• Dimanche 4 mars, dans un studio couvert de miroirs, Jérémie Renier reproduit un des célèbres sauts de l’icône pop. | Photo Pierre Terdjman

    Dans le film événement, l’acteur belge ressuscite de manière troublante le chanteur.

    On appelle ça le rôle d’une vie, mais Jérémie ­Renier ne réalise pas encore qu’en incarnant une idole il pourrait bien en être devenu une à son tour. Il cherche les regards, les avis. Il cherche parce qu’il doute, toujours. De sa performance, d’abord, mais aussi des risques qu’il court d’être vampirisé à jamais par le surnom d’un chanteur populaire, disparu il y a trente-quatre ans : Cloclo.

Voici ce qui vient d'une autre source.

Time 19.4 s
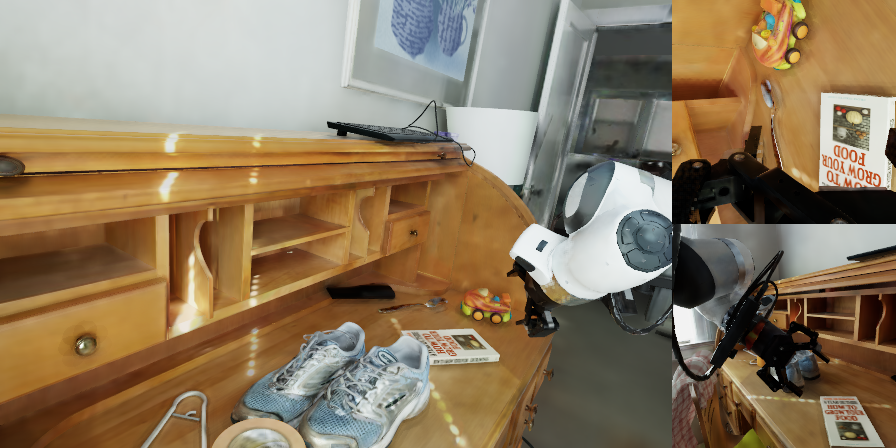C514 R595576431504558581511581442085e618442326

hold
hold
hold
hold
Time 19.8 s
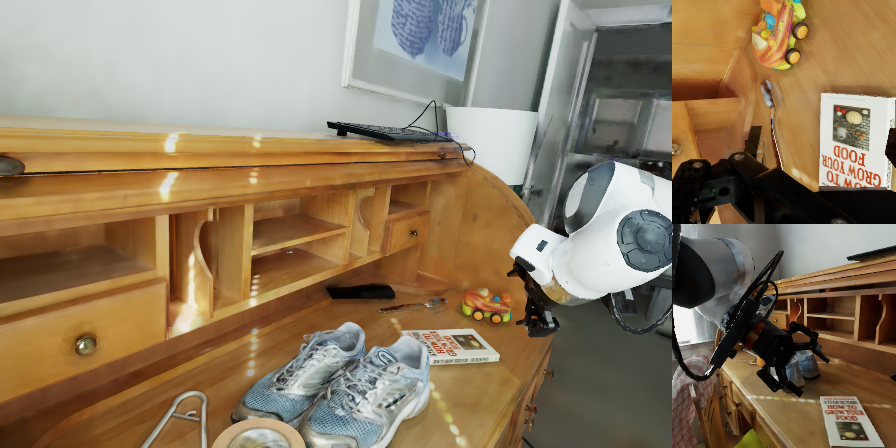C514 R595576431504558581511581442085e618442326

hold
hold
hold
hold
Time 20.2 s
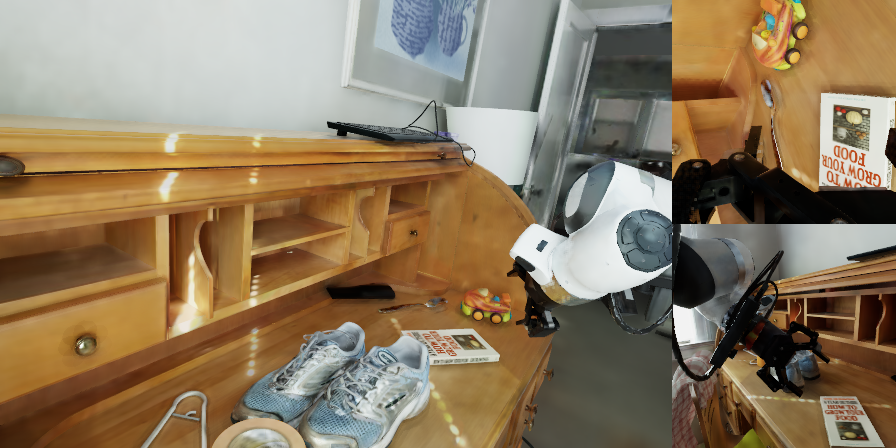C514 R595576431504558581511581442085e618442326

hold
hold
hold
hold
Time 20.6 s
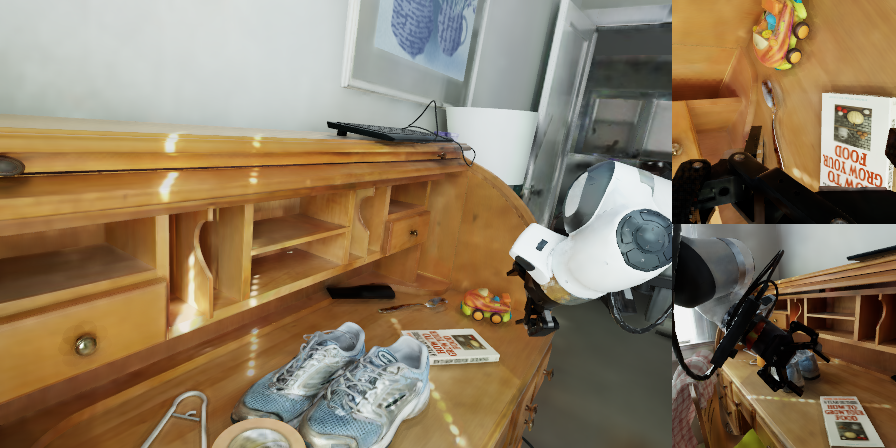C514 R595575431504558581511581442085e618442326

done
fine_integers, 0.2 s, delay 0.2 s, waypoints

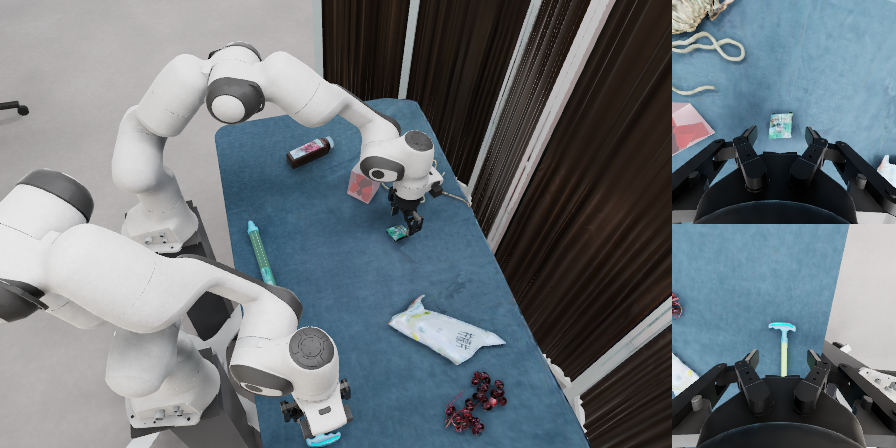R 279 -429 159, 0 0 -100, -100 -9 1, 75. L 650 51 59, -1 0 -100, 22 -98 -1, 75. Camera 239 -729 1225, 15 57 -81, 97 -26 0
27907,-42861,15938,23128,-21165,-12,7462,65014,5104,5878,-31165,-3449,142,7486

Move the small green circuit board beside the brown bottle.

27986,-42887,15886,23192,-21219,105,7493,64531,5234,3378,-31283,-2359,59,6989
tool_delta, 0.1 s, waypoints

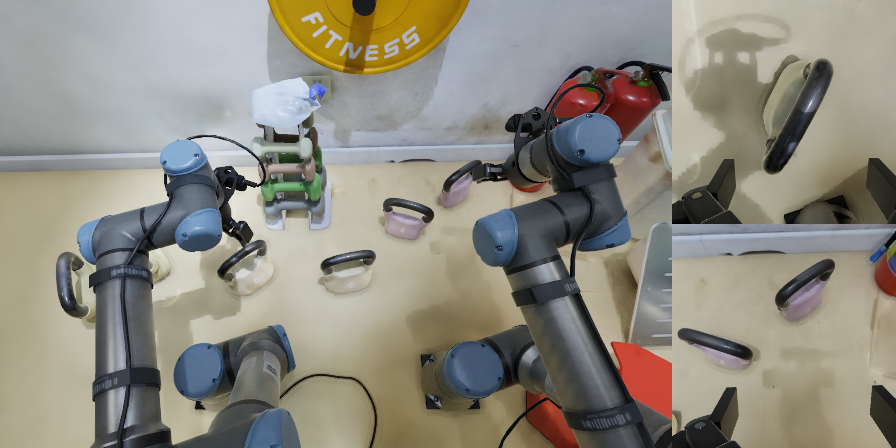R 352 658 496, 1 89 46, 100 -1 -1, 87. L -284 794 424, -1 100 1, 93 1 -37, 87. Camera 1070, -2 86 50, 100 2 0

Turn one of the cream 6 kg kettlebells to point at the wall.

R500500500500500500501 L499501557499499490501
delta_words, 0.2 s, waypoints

Le doute, c’est son moteur pour découvrir, se découvrir. « Au ­départ, je ne connaissais de Claude François que quelques tubes et cette image glacée de chanteur aux cheveux décolorés, entouré de minettes, un peu ringard. » Aujourd’hui, à force de travail, après avoir partagé l’intimité du mythe, il est rattrapé par le blues. « Quand, à la fin du film, j’ai vu le nom de Claude gravé sur une pierre tombale, j’ai été envahi par une mélancolie profonde. J’y pensais depuis treize ans, je l’ai fait, j’ai vécu avec lui et maintenant tout est fini. »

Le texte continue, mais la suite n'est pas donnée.